Moreover, most states lack the auditors needed to adequately oversee the big reinvestment elements of the stimulus package. After state officials complained that the legislation allocated no money toward oversight, the Office of Management and Budget issued a memo on May 11 authorizing states to spend up to 0.5 percent of their stimulus money on oversight, auditing, and reporting. But there is no guarantee that states will make that investment; many have already cut back on auditing staffs because of cost pressures.

Stimulation withdrawal
Because most ARRA money evaporates after 2011, states have been wary of launching initiatives that would fall back onto state ledgers after the federal money runs out. For example, stimulus money to extend the school year may not find many takers because it would be left to states and localities to pay for additional weeks beyond the next two years. Lillian Lowery, Delaware's secretary of education, told Education Week, "What we cannot do is hire a lot of new people or [develop] many new programs at all, knowing in two years that falls off a cliff."

If the stimulus bill fails to produce impressive new transit systems or improve educational outcomes, right-wing critics will surely claim that government spending doesn't solve problems. Gary Compton, superintendent of the Bentonville, Arkansas, school district, told Education Week that he worried about conservatives saying, "'We gave public education $100 billion and have ACT scores gone up? Have we closed the divide between rich and poor kids?'" Compton concluded: "That's always your biggest fear, that this will just be fuel for that fire."

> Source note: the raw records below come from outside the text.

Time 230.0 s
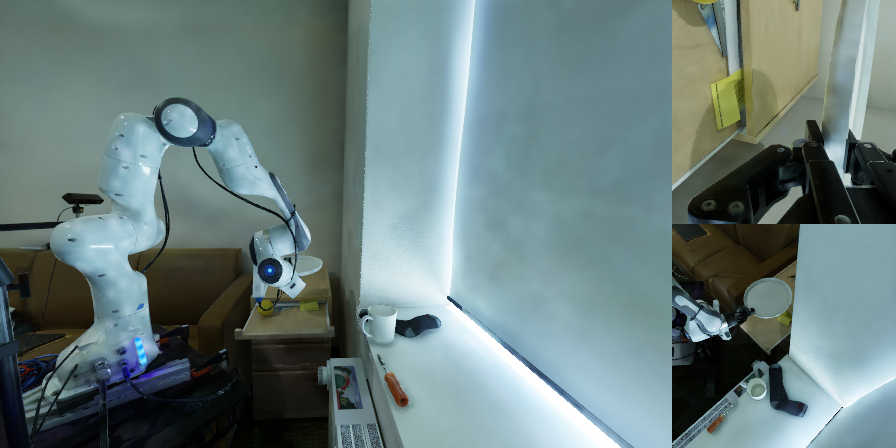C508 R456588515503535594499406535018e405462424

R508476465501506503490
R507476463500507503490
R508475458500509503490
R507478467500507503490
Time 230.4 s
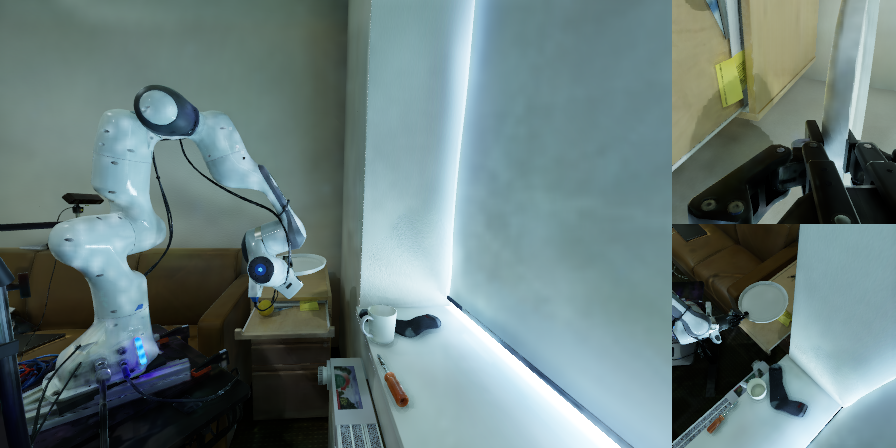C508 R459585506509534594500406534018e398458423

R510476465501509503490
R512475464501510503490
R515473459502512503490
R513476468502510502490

A better stimulus bill would have provided more money to states to stabilize their budgets and increase safety-net spending. But the real problem is that America's Balkanized system of financing and providing public services no longer works. With so many big states financially strapped, politically paralyzed, and wedded to ineffective policies, rebalancing federal-state roles needs to become a long-term goal for progressivism. Beyond that, preventing the need for future state bailouts by shifting responsibilities for social insurance from states to the federal government should be the progressive answer to future complaints that that the stimulus bill turned out to be less than it was cracked up to be.